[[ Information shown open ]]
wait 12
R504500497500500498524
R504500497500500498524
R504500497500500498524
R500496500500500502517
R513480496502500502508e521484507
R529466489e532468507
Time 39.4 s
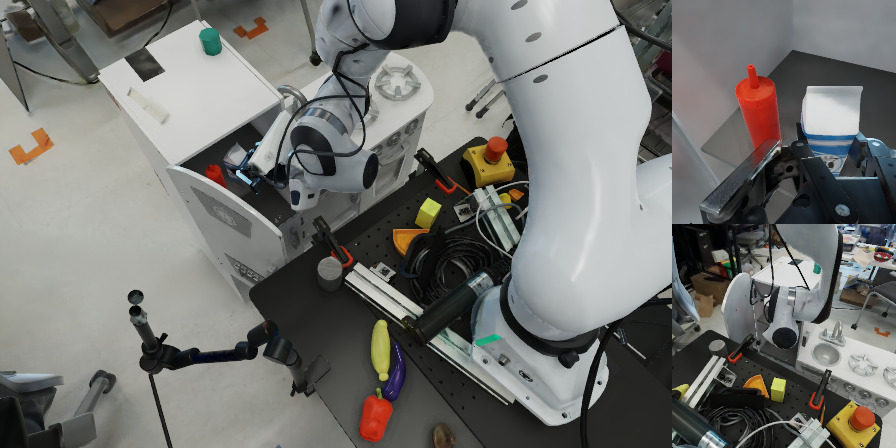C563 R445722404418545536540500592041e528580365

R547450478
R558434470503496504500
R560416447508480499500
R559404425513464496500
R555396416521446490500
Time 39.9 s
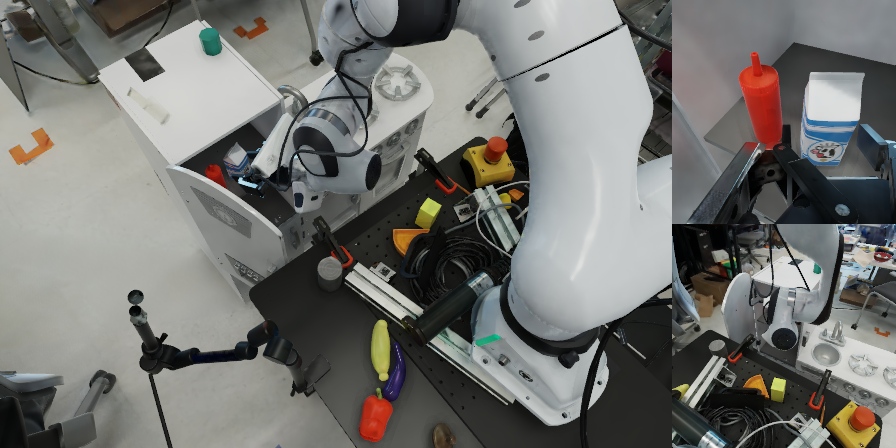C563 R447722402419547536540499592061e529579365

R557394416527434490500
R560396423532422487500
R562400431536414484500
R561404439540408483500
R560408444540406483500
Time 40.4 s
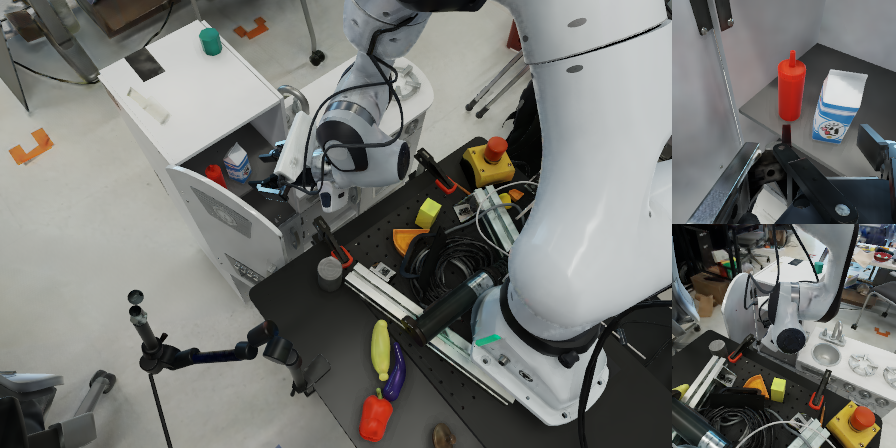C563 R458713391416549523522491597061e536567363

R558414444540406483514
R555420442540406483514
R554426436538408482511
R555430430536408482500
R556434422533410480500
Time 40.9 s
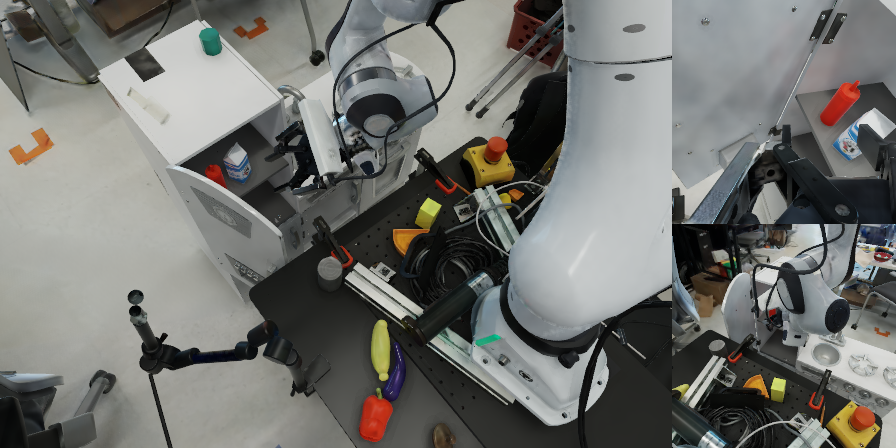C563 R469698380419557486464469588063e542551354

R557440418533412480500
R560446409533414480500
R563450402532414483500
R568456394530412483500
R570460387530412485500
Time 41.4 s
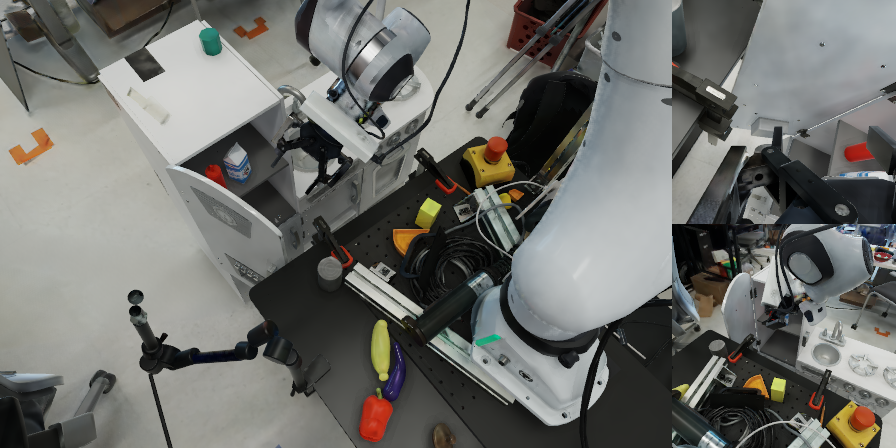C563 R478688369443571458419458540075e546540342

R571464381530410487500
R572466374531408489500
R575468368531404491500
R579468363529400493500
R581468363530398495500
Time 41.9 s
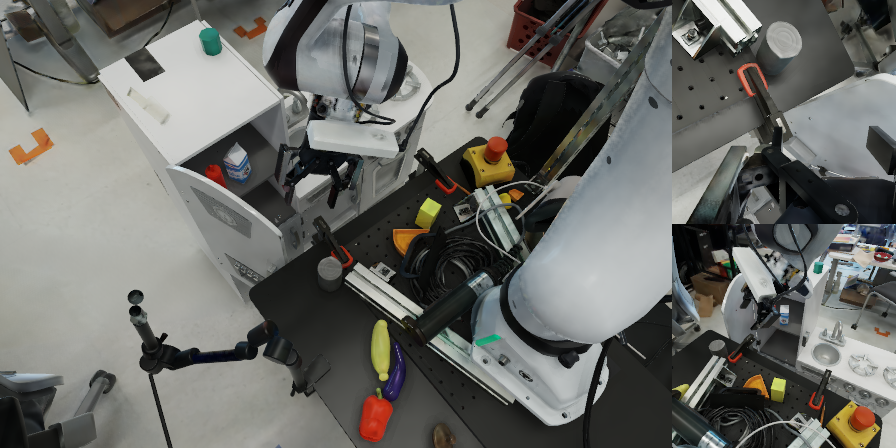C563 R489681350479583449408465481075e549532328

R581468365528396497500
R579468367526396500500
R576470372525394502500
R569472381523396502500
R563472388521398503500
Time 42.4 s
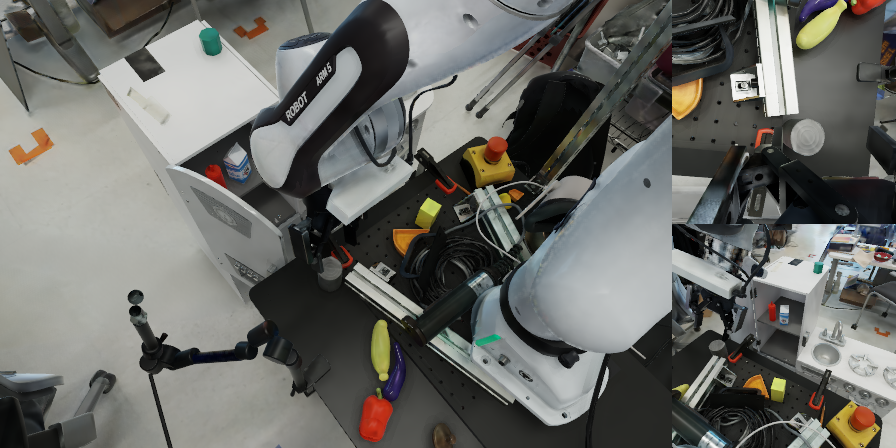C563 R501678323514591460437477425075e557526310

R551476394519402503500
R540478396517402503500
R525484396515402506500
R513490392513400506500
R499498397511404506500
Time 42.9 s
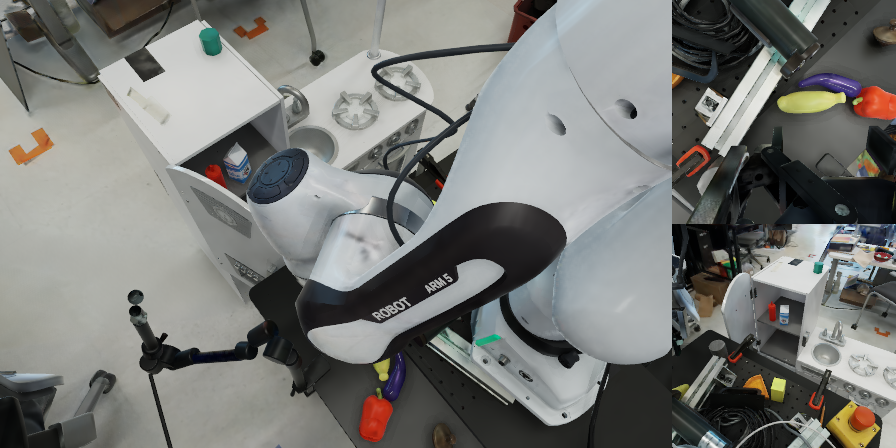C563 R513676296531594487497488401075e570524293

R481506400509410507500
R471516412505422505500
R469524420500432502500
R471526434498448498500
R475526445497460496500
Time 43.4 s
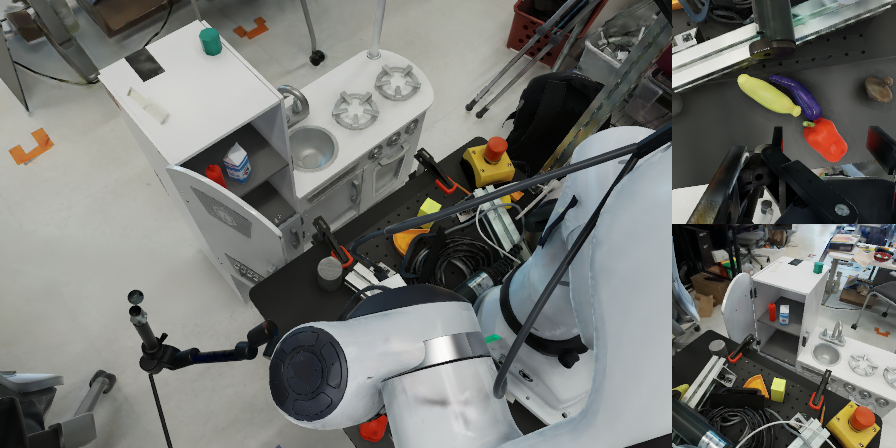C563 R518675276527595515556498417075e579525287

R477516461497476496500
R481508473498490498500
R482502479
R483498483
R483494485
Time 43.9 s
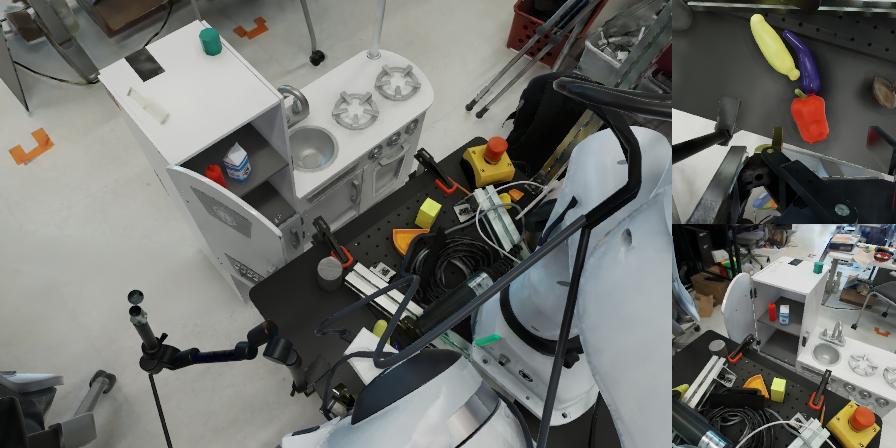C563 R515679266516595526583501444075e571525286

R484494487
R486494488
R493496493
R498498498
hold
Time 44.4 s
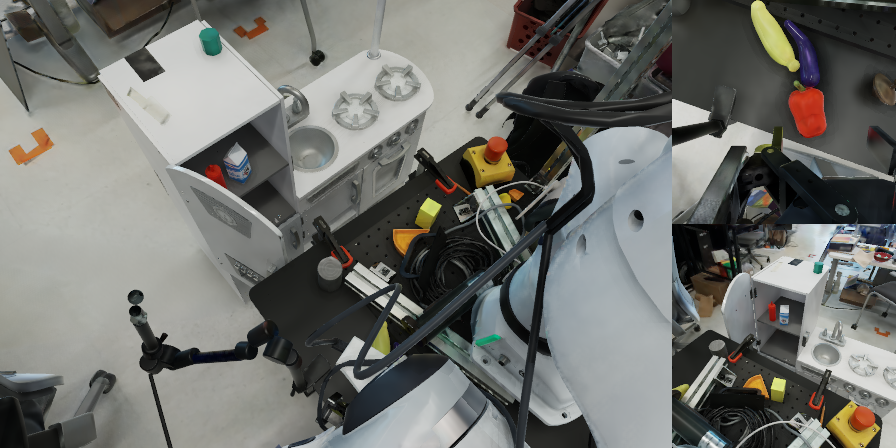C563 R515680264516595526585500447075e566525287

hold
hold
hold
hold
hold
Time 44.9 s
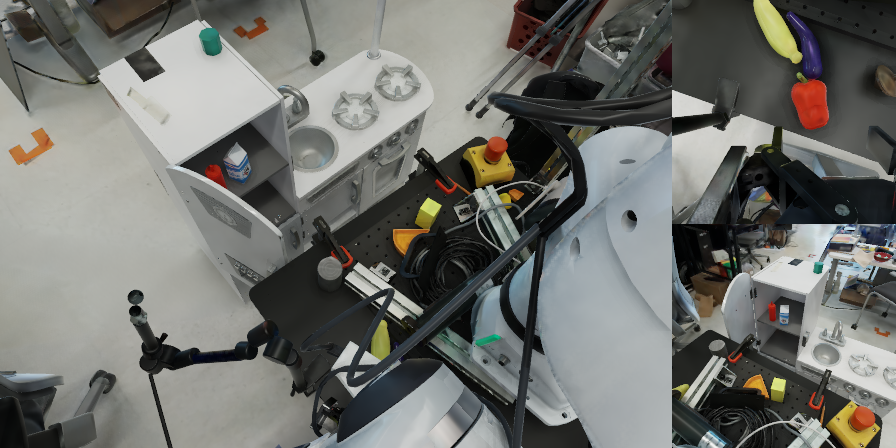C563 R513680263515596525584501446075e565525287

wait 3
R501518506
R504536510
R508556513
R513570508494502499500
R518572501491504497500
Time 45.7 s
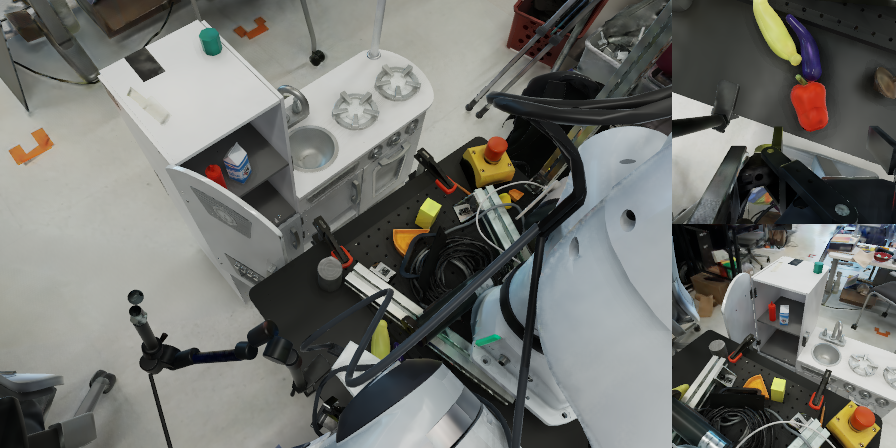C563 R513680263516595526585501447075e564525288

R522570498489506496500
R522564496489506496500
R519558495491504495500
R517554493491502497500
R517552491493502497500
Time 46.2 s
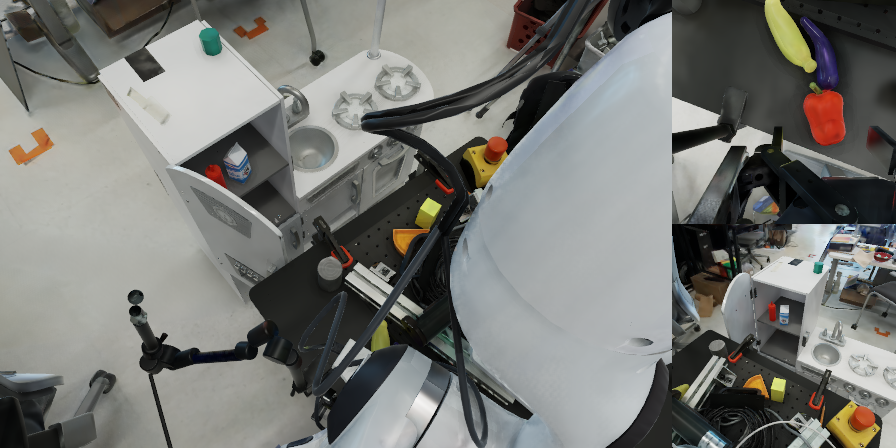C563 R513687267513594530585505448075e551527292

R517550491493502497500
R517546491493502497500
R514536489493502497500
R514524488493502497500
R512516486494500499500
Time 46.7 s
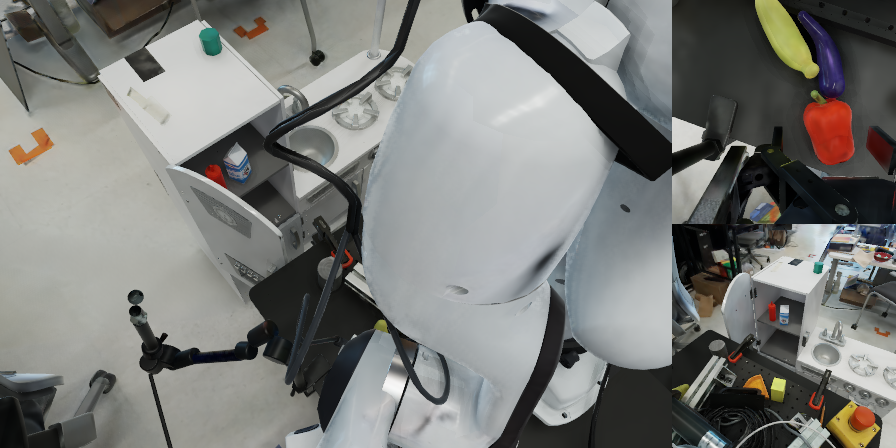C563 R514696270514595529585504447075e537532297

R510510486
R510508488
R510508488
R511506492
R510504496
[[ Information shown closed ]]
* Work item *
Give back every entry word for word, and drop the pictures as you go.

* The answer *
wait 12
R504500497500500498524
R504500497500500498524
R504500497500500498524
R500496500500500502517
R513480496502500502508e521484507
R529466489e532468507
Time 39.4 s
C563 R445722404418545536540500592041e528580365

R547450478
R558434470503496504500
R560416447508480499500
R559404425513464496500
R555396416521446490500
Time 39.9 s
C563 R447722402419547536540499592061e529579365

R557394416527434490500
R560396423532422487500
R562400431536414484500
R561404439540408483500
R560408444540406483500
Time 40.4 s
C563 R458713391416549523522491597061e536567363

R558414444540406483514
R555420442540406483514
R554426436538408482511
R555430430536408482500
R556434422533410480500
Time 40.9 s
C563 R469698380419557486464469588063e542551354

R557440418533412480500
R560446409533414480500
R563450402532414483500
R568456394530412483500
R570460387530412485500
Time 41.4 s
C563 R478688369443571458419458540075e546540342

R571464381530410487500
R572466374531408489500
R575468368531404491500
R579468363529400493500
R581468363530398495500
Time 41.9 s
C563 R489681350479583449408465481075e549532328

R581468365528396497500
R579468367526396500500
R576470372525394502500
R569472381523396502500
R563472388521398503500
Time 42.4 s
C563 R501678323514591460437477425075e557526310

R551476394519402503500
R540478396517402503500
R525484396515402506500
R513490392513400506500
R499498397511404506500
Time 42.9 s
C563 R513676296531594487497488401075e570524293

R481506400509410507500
R471516412505422505500
R469524420500432502500
R471526434498448498500
R475526445497460496500
Time 43.4 s
C563 R518675276527595515556498417075e579525287

R477516461497476496500
R481508473498490498500
R482502479
R483498483
R483494485
Time 43.9 s
C563 R515679266516595526583501444075e571525286

R484494487
R486494488
R493496493
R498498498
hold
Time 44.4 s
C563 R515680264516595526585500447075e566525287

hold
hold
hold
hold
hold
Time 44.9 s
C563 R513680263515596525584501446075e565525287

wait 3
R501518506
R504536510
R508556513
R513570508494502499500
R518572501491504497500
Time 45.7 s
C563 R513680263516595526585501447075e564525288

R522570498489506496500
R522564496489506496500
R519558495491504495500
R517554493491502497500
R517552491493502497500
Time 46.2 s
C563 R513687267513594530585505448075e551527292

R517550491493502497500
R517546491493502497500
R514536489493502497500
R514524488493502497500
R512516486494500499500
Time 46.7 s
C563 R514696270514595529585504447075e537532297

R510510486
R510508488
R510508488
R511506492
R510504496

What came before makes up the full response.